457(b) Plans Under IRS Scrutiny
The Employee Plans Compliance Unit of Internal Revenue Service will embark on a compliance check project focused on 457(b) plans. The IRS’s focus will be on finding compliance irregularities related to funding, loans, catch-up contributions, and plan sponsor eligibility. According to the IRS announcement, the compliance check will not involve the inspection of books and records for any tax liability. If the IRS finds that a plan has not been established or operated in accordance with Section 457(b), it will inform the sponsor about next steps, which might include a plan audit or a correction submission under IRS’s Voluntary Correction Program. The IRS expects to send questionnaires to about 200 organizations in fiscal year 2013, and another 200 in fiscal year 2014.
“Alter Ego” Theory May Be Used to Impose Withdrawal Liability
In a recent case, Local 134 Board of Trustees of the Toledo Roofers Pension Plan v. Enterprise Roofing & Sheet Metal, the U.S. District Court for the Northern District of Ohio ruled that the trustees of a multiemployer pension plan can use the alter-ego theory to seek a withdrawal liability judgment totaling $624,079 from a company owned by the same family that owned the withdrawing employer. According to the court opinion, the alter-ego liability is an equitable doctrine that allows a court to “bind an employer to a collective bargaining agreement if it finds the employer an alter ego of a signatory employer.” The alter-ego test requires a plaintiff to show “pervasive intermingling of funds and operations” between the two entities. In this case, the court noted that the owner of one of the companies actually played a “major role” in managing both companies, serving as vice president of one of the entities and simultaneously as president and board chairman of the other.

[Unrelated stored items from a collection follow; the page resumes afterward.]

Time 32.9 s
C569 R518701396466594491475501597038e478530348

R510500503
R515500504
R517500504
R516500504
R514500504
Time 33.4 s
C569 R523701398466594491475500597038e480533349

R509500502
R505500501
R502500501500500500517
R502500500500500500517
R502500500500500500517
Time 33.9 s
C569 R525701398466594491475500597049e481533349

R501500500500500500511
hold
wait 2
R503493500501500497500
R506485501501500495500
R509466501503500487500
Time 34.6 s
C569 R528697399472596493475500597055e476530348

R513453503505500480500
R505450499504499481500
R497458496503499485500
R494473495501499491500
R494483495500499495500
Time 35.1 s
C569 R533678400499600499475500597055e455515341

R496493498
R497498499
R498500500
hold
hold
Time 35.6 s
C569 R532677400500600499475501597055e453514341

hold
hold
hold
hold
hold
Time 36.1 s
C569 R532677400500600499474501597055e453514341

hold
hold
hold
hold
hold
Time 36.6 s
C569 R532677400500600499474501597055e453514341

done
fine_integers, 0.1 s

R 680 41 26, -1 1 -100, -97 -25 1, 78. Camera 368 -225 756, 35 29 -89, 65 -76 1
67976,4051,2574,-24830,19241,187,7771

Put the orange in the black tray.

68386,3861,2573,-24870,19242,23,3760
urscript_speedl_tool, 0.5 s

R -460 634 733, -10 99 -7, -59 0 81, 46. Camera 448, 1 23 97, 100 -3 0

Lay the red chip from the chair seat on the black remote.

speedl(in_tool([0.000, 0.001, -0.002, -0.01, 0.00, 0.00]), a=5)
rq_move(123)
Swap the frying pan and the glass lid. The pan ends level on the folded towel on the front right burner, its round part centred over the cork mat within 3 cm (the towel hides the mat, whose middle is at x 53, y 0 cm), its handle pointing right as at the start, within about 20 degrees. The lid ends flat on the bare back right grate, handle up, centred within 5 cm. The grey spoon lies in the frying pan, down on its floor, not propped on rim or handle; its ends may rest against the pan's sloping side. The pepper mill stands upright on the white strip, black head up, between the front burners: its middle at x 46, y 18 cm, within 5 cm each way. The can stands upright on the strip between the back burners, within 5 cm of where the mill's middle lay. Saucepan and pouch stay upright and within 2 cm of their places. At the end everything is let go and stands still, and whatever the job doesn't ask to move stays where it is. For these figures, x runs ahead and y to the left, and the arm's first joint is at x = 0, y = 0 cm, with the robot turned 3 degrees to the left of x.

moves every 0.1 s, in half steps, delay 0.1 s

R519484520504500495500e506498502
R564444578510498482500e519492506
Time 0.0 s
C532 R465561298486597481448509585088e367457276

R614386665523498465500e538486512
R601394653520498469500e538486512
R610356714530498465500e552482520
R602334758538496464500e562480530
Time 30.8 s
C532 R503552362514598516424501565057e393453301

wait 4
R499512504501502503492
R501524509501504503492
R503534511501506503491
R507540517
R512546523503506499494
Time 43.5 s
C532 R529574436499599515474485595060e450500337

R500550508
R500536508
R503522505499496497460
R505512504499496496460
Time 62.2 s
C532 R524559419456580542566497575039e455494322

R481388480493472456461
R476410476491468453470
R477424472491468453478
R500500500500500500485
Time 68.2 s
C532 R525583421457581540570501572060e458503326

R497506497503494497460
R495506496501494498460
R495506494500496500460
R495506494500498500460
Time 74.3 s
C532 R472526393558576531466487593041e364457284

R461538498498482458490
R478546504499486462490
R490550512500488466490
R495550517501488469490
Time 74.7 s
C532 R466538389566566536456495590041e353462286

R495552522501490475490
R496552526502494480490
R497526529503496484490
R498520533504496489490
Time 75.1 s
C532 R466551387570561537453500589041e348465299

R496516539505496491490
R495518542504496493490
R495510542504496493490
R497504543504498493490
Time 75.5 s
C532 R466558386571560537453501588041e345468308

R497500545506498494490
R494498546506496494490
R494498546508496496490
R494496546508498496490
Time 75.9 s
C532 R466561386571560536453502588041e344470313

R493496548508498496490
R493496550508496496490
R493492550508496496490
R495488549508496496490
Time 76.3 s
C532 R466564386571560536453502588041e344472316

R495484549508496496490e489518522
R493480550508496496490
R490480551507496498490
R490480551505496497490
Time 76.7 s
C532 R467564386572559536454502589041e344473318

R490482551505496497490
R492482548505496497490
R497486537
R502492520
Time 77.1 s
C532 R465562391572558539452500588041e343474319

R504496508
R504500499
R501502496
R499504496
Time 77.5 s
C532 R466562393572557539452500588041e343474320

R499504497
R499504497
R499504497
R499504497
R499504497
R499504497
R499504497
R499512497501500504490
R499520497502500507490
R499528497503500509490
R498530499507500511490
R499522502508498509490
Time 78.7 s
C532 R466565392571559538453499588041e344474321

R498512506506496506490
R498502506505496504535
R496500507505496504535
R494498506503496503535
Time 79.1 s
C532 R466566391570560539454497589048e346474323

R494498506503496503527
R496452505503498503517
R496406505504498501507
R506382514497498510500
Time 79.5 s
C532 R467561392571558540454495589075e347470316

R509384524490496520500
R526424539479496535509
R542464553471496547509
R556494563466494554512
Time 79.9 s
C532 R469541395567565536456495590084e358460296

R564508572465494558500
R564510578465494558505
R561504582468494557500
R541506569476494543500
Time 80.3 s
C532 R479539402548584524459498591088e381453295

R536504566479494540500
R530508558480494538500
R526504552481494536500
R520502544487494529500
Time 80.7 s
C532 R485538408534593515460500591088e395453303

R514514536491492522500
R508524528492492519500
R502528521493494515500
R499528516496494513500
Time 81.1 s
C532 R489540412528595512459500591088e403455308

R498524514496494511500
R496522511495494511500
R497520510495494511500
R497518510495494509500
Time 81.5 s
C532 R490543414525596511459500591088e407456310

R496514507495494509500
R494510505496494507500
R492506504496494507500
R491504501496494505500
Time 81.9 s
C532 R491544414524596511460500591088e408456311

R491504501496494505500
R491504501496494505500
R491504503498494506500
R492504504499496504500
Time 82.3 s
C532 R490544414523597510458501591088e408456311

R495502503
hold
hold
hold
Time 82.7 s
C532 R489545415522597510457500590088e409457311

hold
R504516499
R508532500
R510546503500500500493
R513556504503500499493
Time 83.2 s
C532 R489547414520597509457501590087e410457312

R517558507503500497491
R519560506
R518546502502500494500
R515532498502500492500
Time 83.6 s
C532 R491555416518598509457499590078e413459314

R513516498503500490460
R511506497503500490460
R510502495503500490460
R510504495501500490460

Further, the owner served “important managerial functions at both companies” and that there was “nominal consideration” paid when the withdrawing entity’s business was transferred to the second entity.
Illinois Lawmakers Fail to Pass Pension Reform – Bonds Downgraded
The state’s outstanding general obligation bonds were downgraded from “A2” to “A3” by Moody’s Investors Service, following the failed attempt by the Illinois Legislature to pass Pension Reform. The ratings agency said in a statement that: “The negative outlook reflects our expectation that Illinois’ pension liabilities will continue to grow, in the absence of substantive reform efforts, and that annual funding requirements will become unmanageable, particularly if no steps are taken to address the loss of revenue from expiring income tax increases in 2015.” Legislators continue to explore pension reform solutions, and continued meetings have been scheduled for the summer to come up with a legislative solution.